Don Pasquale, Gaetano Donizetti. Cinéma Rivoli, Carpentras (84). Opéra sur grand écran, en différé du Royal Opera House de Londres.
Mise en scène, Damiano Michieletto. Direction, Evelino Pido.
Bryn Terfel, Don Pasquale. Mariusz Kwiecien, Dr Malatesta, ami de Don Pasquale. Ioan Hotea, Ernesto, neveu de Don Pasquale. Olga Peretyatko, Norina, jeune veuve.
Une vedette de premier choix, Bryn Terfel, un habitué du R.O.H. que l’on a pu applaudir également en 2017 en récital aux Chorégies d’Orange, est en tête de la distribution du Don Pasquale de Donizetti, dans une production fort réjouissante de Damiano Micheletto, reprise de la saison dernière.
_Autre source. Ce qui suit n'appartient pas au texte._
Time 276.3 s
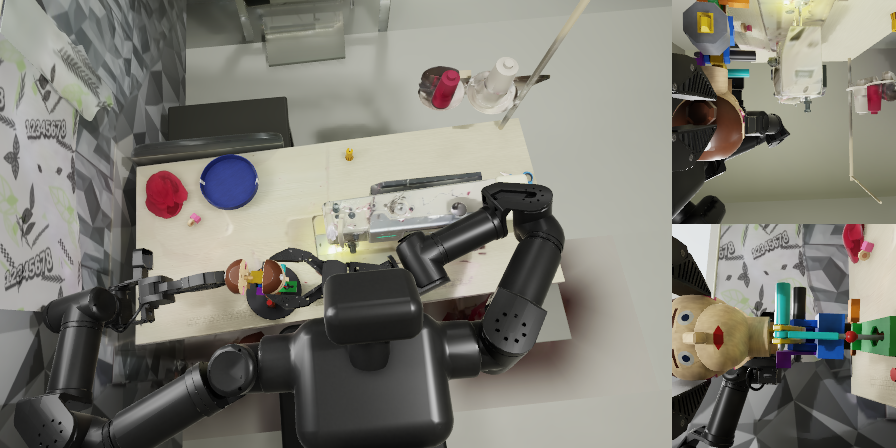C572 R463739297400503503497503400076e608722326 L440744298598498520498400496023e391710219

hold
C’est une production fort divertissante qui a été offerte en différé dans 1.075 salles de cinéma, dans 25 pays du monde et en 9 langues.
Cette mise en scène de Damiano Michieletto, coproduction de Royal Opera House et de l’Opéra de Paris, a été créée à Paris en 2018 (avec Florian Sempey et Nadine Sierra !), et reprise cette année pour sept représentations au R.O.H. – du 14 octobre au 2 novembre – dans une distribution maison ; donnée en direct dans certaines salles le 24 octobre 2019, et ce 26 novembre en différé. Cette histoire spirituelle et drôle repose sur le schéma classique du vieux barbon et de sa jeune épouse coquine qui le mène par le bout du nez… Entre comédie et tendresse.
Pourtant, le lever de rideau nous a fait craindre le pire : Bryn Terfel en robe de chambre et charentaises, au milieu de quelques meubles en formica… Et pour décor, des portes sans mur, des néons qui dessinent un contour de scène, et, au-dessus, une silhouette de toit avec cheminée ; dans le fond une voiture portant allègrement ses décennies. Pour les néons, pourquoi pas, même si cette mode a minima commence à perdre son originalité… Mais quelle lourdeur kitsch laisse entrevoir cette entrée en matière ! On craint le Don Giovanni des Chorégies 2019.
Eh bien non, la production est joyeuse, enlevée, légère et rapide, tourbillonnante comme la charmante Olga Peretyatko, au timbre joliment fruité, dans ce rôle bicéphale de jeune ingénue et d’épouse rouée ; elle est parfaite dans les deux costumes. Le toit et la scène tournent, en sens inverse, au rythme soutenu d’une baguette alerte. Le chef italien Evelino Pido, spécialiste de Bellini et Donizetti (dont un enregistrement remarqué de La Sonnabula avec Natalie Dessay chez EMI), après ses débuts au ROH en 1993, dirige à la Scala, à Vienne, Barcelone, au MET, se sent doublement « chez lui » dans Don Pasquale, et déroule un tapis de velours aux artistes sur scène.
Ioan Hotea (Ernesto, neveu de Don Pasquale), en jeune premier mal dégrossi, sait moduler avec une agilité déconcertante ses inflexions diverses de ténor en fonction des multiples situations qui s’enchaînent. Mariusz Kwiecien (Dr Malatesta), en factotum omniprésent, porte la duplicité au rang d’art éminemment sympathique.
Mais c’est Bryn Terfel qui domine sans conteste la production, une production qu’il juge – bonus des interviews en coulisse – « une bonne vidange pour le mécanisme vocal ».Une production qu’il domine sans pour autant l’écraser. Mieux, il la porte avec un plaisir non dissimulé et un talent de haut vol, vocal et scénique. Tour à tour ours mal léché, soupirant cocasse, mari dépassé, il se régale dans un jeu de scène étourdissant, toujours juste, toujours sur le fil du bon goût malgré le risque permanent du sur-jeu. Avec des mimiques que le caméraman se régale, lui, à saisir au vol.
Et le metteur en scène n’a pas boudé son plaisir non plus. Damiano Michieletto, né en 1975 à Venise, est artiste que l’on s’arrache : avec vingt-deux programmations en 2019 sur les grandes scènes du monde, et quatorze prévues en 2020 – même si la plupart sont des reprises -, il s’offre une belle visibilité, avec un regard délicieusement décoiffant. Et pour mieux signer la mise en perspective, le recul, la facétie, il fait appel tantôt à des enfants, tantôt à des marionnettes.
La captation cinématographique restitue allègrement le rythme soutenu de la production, et l’on regrette qu’il n’y ait pas davantage de mélomanes pour s’offrir Covent Garden au prix d’une place de cinéma ! (G.ad. Photos R.O.H. Photos salut G.ad.)